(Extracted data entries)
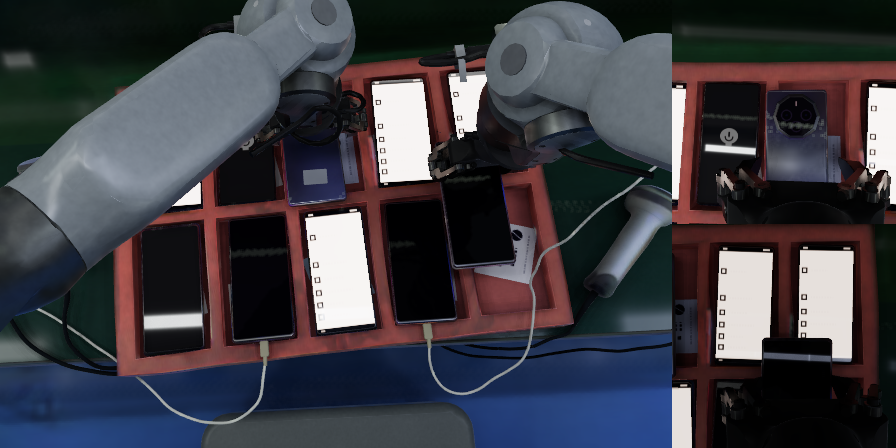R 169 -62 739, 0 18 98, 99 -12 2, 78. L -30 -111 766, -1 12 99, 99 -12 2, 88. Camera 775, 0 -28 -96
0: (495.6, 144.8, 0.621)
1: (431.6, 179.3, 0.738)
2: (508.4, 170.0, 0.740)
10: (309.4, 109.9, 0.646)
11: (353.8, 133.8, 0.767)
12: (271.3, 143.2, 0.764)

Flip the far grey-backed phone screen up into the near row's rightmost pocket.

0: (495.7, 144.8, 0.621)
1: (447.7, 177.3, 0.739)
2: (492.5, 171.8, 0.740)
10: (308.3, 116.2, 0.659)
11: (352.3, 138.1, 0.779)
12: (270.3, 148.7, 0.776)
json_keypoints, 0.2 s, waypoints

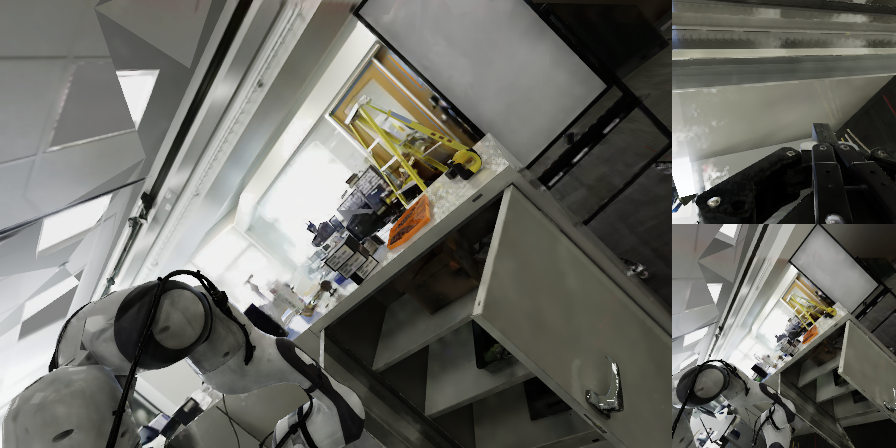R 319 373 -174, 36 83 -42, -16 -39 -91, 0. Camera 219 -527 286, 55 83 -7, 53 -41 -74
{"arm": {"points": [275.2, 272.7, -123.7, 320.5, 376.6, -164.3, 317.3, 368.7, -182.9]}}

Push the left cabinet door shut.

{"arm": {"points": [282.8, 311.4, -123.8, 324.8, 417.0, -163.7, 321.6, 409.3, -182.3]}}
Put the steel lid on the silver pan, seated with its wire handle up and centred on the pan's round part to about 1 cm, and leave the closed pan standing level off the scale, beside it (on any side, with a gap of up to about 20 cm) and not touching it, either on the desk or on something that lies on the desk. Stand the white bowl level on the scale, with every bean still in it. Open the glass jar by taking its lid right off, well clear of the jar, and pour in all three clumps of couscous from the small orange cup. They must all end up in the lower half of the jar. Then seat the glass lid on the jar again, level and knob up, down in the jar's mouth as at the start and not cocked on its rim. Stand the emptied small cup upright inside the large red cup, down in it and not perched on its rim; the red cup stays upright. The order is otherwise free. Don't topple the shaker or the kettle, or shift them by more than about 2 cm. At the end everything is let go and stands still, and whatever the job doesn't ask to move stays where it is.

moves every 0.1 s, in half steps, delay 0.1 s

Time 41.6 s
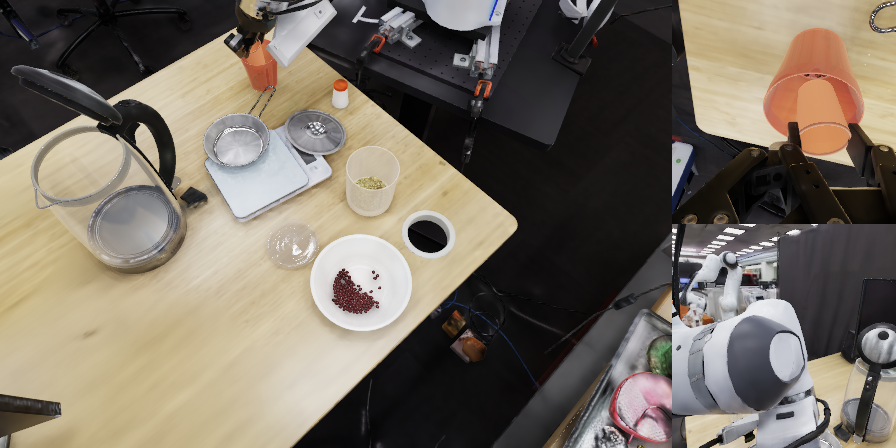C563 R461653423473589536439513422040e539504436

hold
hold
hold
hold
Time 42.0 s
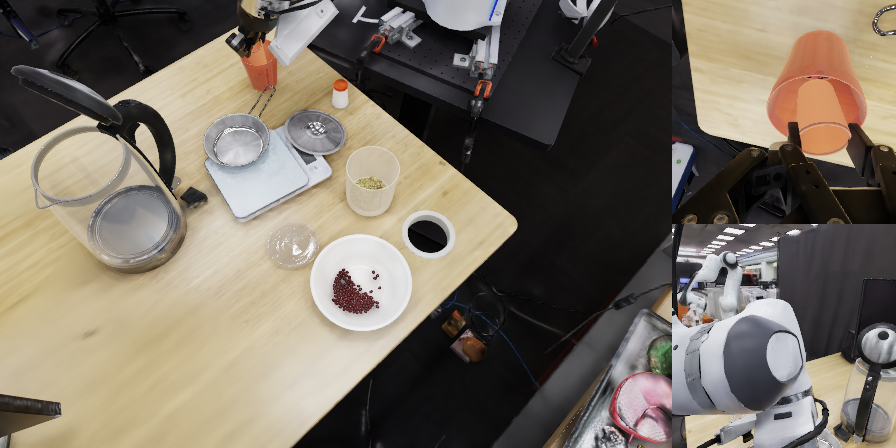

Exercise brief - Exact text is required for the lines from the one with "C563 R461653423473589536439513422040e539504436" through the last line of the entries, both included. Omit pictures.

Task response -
C563 R461653423473589536439513422040e539504436

hold
hold
hold
hold
Time 42.0 s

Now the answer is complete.